What is an expungement and will it stop employers from seeing my conviction?

An “expungement” is a dismissal of the conviction after the conviction takes place. So, after all of your convictions are dismissed, you are legally allowed to say you have no convictions.


Expungement does not

  • give you back the right to have firearms. 
  • prevent the dismissed conviction from being used as a “prior” to increase punishment if you are prosecuted for another offense. 
  • prevent the U.S. government from considering the conviction for immigration purposes, with limited exceptions
  • change a requirement that you register as a sex offender. 
  • give you the right to drive if your driver’s license was taken away.


Who can see my convictions?

When your conviction is dismissed, it is not removed from your criminal record held by the California Department of Justice, but the record will show that your conviction was dismissed. 


Many public employers will likely be able to see your conviction, but will also see that it has been expunged. These are jobs that are for the government or require a government-issued license, certificate permit, government contract, or security clearance.  Non-government (private) employers for jobs that involve some work in hospitals, with children, or the elderly may also be able to see your conviction and whether it was expunged.


Rule of “thumb”: If you have to get fingerprinted (including your thumb) for the job, the employer will probably see your convictions and expungements. For these jobs, because the employer may see the convictions, some people find it helpful to mention the convictions and how their lives changed for the better if asked about their conviction history.


Most other private employers do background checks themselves or use a background check company. Those background checks generally cannot show dismissed misdemeanor convictions or convictions older than 7 years.

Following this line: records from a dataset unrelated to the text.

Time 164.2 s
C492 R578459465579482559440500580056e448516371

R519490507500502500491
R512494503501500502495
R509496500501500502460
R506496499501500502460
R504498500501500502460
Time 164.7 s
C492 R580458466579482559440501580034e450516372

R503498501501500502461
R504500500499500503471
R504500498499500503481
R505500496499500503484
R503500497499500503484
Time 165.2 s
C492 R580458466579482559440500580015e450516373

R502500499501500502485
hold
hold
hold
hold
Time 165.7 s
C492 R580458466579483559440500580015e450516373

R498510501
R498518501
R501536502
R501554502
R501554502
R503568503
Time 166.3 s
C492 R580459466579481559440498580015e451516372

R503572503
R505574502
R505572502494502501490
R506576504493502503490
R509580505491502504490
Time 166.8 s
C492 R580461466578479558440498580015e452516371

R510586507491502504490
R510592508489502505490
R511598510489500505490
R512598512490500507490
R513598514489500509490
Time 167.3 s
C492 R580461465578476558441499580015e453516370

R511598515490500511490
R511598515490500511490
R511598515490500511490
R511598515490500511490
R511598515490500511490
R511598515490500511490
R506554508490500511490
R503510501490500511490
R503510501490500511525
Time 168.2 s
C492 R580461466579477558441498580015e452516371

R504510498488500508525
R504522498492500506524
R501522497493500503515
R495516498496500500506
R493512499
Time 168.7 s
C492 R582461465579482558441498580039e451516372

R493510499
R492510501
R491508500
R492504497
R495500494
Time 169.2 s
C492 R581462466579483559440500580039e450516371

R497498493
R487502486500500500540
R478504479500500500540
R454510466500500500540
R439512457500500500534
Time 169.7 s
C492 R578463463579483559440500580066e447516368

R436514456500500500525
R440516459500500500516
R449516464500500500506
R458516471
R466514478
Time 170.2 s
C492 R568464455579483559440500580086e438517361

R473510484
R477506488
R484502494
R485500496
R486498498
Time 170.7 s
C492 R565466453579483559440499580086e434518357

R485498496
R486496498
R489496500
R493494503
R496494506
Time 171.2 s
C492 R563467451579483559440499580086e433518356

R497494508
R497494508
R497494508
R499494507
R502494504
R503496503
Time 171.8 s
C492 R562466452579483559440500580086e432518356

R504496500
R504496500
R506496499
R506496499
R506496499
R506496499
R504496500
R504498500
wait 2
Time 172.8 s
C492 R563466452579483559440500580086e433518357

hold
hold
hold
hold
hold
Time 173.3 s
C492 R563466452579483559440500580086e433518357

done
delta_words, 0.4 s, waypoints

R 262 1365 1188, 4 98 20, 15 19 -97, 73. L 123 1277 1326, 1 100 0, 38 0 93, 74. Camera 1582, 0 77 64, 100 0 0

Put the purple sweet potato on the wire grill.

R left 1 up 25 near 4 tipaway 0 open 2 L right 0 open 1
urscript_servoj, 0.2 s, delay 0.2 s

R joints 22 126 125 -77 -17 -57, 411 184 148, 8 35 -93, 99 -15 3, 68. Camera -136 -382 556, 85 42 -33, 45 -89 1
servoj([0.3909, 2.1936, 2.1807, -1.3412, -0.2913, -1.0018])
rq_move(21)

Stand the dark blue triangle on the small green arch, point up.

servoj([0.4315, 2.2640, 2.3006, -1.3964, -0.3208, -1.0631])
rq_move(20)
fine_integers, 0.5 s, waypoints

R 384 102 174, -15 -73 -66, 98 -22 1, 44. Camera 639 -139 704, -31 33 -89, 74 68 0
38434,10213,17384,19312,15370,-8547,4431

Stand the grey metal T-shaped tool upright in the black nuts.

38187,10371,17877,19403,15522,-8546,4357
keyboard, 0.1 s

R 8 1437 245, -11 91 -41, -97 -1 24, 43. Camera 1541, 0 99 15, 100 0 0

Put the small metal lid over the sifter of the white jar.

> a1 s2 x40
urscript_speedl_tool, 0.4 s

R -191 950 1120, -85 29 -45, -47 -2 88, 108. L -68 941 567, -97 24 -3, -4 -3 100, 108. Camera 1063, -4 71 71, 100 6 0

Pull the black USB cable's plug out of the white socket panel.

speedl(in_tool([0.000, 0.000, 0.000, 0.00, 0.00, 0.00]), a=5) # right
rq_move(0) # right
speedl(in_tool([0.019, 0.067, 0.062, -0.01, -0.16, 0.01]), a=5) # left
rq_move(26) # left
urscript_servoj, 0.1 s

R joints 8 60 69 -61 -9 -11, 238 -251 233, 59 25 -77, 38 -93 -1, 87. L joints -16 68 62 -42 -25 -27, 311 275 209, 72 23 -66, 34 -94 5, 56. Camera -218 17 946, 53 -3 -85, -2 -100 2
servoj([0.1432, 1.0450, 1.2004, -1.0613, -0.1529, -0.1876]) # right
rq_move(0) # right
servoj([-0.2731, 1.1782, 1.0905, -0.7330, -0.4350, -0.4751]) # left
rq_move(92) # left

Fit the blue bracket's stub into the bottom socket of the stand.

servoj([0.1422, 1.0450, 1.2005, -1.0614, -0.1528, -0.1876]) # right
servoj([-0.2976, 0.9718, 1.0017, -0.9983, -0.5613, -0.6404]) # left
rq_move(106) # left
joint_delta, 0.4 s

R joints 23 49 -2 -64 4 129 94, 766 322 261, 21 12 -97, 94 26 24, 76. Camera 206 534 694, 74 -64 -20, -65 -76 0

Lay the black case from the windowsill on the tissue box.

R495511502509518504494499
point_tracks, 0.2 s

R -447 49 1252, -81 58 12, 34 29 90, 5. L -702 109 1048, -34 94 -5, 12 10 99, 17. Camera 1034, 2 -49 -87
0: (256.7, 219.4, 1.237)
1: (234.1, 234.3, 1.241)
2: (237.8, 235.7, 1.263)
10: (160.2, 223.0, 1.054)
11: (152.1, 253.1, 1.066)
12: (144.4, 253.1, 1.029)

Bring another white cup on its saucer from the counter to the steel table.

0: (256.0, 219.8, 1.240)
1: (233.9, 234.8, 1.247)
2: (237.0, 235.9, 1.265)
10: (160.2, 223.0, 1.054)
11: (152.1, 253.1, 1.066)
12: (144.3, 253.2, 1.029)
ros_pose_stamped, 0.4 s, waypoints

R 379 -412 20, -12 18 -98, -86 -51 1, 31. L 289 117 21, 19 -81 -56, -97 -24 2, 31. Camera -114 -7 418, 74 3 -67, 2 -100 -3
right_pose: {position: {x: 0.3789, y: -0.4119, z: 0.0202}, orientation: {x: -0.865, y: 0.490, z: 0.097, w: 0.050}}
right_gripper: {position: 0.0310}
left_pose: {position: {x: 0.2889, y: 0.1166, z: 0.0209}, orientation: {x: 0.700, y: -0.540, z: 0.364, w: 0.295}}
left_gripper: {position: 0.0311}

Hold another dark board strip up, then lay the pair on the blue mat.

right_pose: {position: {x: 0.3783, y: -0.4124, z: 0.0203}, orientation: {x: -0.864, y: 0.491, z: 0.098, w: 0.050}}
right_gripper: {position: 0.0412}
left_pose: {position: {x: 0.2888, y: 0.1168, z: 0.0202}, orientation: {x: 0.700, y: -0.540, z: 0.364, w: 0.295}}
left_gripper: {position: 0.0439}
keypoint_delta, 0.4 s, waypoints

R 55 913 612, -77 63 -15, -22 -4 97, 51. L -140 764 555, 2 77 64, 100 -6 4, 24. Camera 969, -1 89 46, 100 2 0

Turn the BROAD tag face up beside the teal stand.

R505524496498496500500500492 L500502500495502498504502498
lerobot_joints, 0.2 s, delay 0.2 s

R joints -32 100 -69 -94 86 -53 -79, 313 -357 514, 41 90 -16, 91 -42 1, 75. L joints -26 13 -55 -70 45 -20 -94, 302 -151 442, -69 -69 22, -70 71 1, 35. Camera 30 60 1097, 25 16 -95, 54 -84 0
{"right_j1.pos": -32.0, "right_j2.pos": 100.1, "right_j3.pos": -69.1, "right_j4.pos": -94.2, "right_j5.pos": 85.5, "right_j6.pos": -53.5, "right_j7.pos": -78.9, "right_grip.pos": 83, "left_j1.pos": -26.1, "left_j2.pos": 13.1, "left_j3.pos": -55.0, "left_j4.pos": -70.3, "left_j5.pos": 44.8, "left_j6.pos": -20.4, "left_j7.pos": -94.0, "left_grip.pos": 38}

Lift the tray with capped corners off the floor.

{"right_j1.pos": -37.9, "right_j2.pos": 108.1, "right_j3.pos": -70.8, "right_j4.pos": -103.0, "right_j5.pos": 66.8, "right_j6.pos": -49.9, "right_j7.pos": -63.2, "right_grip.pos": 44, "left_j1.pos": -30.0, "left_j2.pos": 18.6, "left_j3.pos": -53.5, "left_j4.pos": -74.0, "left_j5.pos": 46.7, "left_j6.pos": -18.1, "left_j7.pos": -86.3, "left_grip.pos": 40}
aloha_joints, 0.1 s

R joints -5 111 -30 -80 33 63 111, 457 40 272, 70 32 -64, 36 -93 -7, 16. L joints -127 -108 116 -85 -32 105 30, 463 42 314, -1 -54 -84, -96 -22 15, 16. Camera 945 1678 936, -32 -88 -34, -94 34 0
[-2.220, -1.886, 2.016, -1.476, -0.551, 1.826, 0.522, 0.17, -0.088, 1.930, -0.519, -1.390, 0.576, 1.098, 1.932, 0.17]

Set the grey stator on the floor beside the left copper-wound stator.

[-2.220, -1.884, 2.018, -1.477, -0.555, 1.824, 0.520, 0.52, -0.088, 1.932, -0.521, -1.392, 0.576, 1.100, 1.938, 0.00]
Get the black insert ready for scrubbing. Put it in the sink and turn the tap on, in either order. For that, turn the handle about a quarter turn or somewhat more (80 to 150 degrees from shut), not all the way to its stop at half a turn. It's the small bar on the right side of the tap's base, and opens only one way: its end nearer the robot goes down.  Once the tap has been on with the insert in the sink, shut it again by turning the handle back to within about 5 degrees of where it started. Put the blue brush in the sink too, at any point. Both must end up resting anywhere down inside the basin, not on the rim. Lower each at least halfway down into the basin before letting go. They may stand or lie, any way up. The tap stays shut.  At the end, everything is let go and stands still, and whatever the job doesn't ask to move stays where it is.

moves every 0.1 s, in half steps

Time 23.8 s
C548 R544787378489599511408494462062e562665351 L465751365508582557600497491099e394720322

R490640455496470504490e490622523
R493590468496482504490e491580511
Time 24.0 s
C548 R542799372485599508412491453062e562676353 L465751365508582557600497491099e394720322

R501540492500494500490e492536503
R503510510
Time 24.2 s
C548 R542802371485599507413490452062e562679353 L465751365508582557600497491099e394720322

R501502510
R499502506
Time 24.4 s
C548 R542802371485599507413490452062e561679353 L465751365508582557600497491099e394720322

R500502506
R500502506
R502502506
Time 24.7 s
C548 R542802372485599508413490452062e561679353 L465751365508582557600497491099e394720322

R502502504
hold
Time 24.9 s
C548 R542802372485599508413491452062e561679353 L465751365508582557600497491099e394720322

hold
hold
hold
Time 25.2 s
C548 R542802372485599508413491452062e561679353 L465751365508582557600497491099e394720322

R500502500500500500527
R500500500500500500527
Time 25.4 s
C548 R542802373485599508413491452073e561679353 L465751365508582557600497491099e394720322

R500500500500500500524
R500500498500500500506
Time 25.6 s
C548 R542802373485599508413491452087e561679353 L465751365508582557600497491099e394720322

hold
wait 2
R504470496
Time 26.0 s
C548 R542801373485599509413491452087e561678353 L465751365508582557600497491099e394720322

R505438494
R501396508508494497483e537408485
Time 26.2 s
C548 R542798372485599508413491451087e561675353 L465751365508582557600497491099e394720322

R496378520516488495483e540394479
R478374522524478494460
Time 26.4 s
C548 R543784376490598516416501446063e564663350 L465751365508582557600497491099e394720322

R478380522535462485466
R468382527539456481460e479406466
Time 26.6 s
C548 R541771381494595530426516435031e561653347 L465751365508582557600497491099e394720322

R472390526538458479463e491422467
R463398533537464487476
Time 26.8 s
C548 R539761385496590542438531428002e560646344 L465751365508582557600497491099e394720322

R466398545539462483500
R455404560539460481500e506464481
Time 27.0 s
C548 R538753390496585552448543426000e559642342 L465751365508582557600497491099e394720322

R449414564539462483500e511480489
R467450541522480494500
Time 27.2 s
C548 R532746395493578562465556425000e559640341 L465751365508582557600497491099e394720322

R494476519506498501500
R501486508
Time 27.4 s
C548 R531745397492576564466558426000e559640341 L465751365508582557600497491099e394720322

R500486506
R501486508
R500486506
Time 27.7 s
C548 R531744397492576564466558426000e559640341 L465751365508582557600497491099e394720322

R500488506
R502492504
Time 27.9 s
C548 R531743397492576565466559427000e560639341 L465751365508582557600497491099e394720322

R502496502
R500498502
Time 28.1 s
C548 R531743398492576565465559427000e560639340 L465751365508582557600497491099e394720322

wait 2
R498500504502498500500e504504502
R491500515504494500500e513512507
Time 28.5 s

What can an employer do with my convictions?

Many public and private employers cannot hold an expunged conviction against you, even if they can see it. Many employers cannot even ask about your criminal record until after offering you a job. However, these rules do not apply to employers required by law to ask about your record or employers with less than 5 employees. Even if your conviction has not been dismissed, there are laws that may limit how an employer can consider your conviction. 


If the employer is going to use information in your criminal record against you, they should usually give you a copy of the record and at least 5 business days to let them know about wrong information in the record, to give them information showing you are rehabilitated, or to provide other information showing why you should still be hired.